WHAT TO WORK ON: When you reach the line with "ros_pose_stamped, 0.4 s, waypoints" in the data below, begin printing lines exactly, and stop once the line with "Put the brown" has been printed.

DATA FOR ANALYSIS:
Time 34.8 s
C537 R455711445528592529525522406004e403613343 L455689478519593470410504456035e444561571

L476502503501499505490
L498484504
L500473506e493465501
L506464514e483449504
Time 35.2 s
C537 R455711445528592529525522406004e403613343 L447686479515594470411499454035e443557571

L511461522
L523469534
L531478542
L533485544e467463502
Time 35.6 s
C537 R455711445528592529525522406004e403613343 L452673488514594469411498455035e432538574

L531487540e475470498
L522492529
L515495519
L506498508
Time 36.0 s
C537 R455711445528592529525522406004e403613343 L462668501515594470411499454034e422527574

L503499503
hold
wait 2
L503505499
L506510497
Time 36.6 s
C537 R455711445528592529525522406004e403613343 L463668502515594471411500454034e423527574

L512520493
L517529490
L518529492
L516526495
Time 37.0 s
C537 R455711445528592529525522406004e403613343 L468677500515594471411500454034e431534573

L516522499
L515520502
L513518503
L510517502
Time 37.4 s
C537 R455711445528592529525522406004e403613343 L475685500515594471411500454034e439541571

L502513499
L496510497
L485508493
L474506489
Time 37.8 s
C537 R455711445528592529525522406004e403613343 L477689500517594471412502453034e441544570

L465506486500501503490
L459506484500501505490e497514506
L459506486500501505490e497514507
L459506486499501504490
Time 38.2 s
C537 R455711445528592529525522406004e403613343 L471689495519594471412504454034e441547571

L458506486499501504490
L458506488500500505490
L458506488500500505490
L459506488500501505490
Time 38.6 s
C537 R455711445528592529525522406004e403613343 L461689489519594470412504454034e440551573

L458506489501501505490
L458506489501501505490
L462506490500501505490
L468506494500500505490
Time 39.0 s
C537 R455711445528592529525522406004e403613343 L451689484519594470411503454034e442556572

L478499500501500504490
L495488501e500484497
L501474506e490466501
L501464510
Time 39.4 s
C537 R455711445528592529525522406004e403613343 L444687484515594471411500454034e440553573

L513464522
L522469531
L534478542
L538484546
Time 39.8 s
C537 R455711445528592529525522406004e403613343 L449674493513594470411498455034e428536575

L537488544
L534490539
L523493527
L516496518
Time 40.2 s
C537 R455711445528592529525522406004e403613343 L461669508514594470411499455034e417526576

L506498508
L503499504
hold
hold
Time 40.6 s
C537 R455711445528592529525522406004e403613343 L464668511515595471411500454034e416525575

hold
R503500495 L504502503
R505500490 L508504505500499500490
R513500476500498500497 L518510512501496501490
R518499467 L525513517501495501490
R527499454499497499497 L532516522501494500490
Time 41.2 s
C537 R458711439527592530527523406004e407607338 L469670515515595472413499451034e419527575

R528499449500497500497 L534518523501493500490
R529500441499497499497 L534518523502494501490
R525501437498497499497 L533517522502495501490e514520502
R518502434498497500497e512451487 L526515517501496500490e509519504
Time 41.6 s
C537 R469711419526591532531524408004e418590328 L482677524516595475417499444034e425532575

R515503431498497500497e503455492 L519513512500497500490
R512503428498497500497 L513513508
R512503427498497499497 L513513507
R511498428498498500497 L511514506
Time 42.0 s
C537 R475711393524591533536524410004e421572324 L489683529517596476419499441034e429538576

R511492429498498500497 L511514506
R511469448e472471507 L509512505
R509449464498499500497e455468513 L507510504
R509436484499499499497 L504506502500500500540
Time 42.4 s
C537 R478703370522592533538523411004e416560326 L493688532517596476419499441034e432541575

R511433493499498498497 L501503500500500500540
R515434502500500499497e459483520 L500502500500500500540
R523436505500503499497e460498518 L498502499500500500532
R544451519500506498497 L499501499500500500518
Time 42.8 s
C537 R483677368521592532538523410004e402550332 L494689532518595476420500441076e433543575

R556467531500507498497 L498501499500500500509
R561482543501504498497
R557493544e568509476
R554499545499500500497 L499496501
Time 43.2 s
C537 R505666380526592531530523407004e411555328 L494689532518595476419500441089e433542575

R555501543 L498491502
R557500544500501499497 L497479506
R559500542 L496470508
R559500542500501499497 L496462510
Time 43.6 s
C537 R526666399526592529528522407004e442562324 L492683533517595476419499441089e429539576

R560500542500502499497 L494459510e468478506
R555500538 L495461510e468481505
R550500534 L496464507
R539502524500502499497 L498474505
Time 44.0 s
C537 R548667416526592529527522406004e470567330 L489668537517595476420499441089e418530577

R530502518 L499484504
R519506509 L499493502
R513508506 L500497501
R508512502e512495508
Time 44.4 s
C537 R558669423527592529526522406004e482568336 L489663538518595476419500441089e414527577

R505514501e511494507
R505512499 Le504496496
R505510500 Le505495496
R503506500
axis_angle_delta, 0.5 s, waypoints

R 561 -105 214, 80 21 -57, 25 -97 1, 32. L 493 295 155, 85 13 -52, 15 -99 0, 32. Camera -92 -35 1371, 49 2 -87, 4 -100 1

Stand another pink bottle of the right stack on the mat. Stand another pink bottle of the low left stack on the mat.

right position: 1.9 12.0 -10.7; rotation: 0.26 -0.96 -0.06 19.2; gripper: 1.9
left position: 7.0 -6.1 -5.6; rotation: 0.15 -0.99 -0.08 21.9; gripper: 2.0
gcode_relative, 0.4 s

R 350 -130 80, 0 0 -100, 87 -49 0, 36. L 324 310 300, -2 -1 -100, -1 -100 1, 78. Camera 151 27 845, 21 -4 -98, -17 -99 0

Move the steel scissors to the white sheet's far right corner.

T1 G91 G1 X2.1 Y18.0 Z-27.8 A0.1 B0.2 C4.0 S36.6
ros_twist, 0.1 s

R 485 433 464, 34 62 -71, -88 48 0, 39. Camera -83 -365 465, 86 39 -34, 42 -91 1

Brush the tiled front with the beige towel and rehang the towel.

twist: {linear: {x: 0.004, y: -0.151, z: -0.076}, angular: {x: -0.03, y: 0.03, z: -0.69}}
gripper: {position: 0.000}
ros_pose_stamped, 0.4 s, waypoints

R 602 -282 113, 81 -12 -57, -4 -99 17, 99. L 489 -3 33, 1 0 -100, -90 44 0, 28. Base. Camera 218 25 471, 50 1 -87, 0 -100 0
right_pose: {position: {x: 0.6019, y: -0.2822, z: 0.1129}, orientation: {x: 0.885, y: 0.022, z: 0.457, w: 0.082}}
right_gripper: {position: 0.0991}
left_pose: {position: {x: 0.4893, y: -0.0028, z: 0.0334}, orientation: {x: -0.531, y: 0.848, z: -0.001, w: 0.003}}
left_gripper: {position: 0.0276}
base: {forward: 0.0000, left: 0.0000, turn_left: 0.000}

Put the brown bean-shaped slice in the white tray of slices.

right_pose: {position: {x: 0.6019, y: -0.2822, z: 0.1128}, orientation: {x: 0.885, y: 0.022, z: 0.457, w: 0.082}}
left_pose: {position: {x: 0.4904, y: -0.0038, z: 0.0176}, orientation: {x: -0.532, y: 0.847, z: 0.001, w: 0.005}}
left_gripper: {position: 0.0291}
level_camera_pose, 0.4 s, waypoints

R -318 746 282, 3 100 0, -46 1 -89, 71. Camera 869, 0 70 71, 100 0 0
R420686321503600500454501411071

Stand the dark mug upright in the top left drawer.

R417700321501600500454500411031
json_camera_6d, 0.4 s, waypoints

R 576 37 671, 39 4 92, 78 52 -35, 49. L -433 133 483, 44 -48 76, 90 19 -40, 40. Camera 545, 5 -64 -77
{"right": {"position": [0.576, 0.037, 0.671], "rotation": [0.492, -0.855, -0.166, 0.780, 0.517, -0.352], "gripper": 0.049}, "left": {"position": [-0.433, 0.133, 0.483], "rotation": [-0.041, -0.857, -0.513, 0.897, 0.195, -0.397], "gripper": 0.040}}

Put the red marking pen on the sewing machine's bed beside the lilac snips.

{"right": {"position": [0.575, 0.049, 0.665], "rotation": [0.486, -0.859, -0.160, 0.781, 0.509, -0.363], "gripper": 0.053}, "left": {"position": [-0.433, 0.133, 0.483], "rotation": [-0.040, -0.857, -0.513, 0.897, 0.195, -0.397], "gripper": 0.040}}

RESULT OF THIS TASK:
ros_pose_stamped, 0.4 s, waypoints

R 602 -282 113, 81 -12 -57, -4 -99 17, 99. L 489 -3 33, 1 0 -100, -90 44 0, 28. Base. Camera 218 25 471, 50 1 -87, 0 -100 0
right_pose: {position: {x: 0.6019, y: -0.2822, z: 0.1129}, orientation: {x: 0.885, y: 0.022, z: 0.457, w: 0.082}}
right_gripper: {position: 0.0991}
left_pose: {position: {x: 0.4893, y: -0.0028, z: 0.0334}, orientation: {x: -0.531, y: 0.848, z: -0.001, w: 0.003}}
left_gripper: {position: 0.0276}
base: {forward: 0.0000, left: 0.0000, turn_left: 0.000}

Put the brown bean-shaped slice in the white tray of slices.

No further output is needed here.